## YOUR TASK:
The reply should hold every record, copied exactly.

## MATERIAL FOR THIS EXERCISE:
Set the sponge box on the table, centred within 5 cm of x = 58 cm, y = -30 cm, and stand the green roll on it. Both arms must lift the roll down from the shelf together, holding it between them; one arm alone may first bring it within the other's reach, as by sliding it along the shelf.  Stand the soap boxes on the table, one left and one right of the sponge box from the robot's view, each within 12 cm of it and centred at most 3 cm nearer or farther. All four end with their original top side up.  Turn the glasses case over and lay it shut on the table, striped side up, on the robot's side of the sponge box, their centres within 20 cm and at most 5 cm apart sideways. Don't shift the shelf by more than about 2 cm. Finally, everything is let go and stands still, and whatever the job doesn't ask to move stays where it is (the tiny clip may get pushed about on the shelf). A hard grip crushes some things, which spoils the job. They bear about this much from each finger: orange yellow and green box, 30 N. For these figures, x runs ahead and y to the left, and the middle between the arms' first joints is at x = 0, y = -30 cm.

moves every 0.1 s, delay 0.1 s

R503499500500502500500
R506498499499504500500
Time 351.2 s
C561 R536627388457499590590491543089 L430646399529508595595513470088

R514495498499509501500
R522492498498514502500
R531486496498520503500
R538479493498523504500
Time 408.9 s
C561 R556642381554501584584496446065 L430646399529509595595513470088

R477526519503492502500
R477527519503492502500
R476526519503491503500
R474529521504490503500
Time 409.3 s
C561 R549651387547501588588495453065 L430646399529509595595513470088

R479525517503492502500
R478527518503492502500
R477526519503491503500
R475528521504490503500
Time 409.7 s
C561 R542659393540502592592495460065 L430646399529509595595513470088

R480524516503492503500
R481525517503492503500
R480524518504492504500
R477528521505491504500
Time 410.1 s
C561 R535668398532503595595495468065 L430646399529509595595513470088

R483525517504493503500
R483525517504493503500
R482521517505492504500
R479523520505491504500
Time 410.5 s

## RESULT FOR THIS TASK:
Set the sponge box on the table, centred within 5 cm of x = 58 cm, y = -30 cm, and stand the green roll on it. Both arms must lift the roll down from the shelf together, holding it between them; one arm alone may first bring it within the other's reach, as by sliding it along the shelf.  Stand the soap boxes on the table, one left and one right of the sponge box from the robot's view, each within 12 cm of it and centred at most 3 cm nearer or farther. All four end with their original top side up.  Turn the glasses case over and lay it shut on the table, striped side up, on the robot's side of the sponge box, their centres within 20 cm and at most 5 cm apart sideways. Don't shift the shelf by more than about 2 cm. Finally, everything is let go and stands still, and whatever the job doesn't ask to move stays where it is (the tiny clip may get pushed about on the shelf). A hard grip crushes some things, which spoils the job. They bear about this much from each finger: orange yellow and green box, 30 N. For these figures, x runs ahead and y to the left, and the middle between the arms' first joints is at x = 0, y = -30 cm.

moves every 0.1 s, delay 0.1 s

R503499500500502500500
R506498499499504500500
Time 351.2 s
C561 R536627388457499590590491543089 L430646399529508595595513470088

R514495498499509501500
R522492498498514502500
R531486496498520503500
R538479493498523504500
Time 408.9 s
C561 R556642381554501584584496446065 L430646399529509595595513470088

R477526519503492502500
R477527519503492502500
R476526519503491503500
R474529521504490503500
Time 409.3 s
C561 R549651387547501588588495453065 L430646399529509595595513470088

R479525517503492502500
R478527518503492502500
R477526519503491503500
R475528521504490503500
Time 409.7 s
C561 R542659393540502592592495460065 L430646399529509595595513470088

R480524516503492503500
R481525517503492503500
R480524518504492504500
R477528521505491504500
Time 410.1 s
C561 R535668398532503595595495468065 L430646399529509595595513470088

R483525517504493503500
R483525517504493503500
R482521517505492504500
R479523520505491504500
Time 410.5 s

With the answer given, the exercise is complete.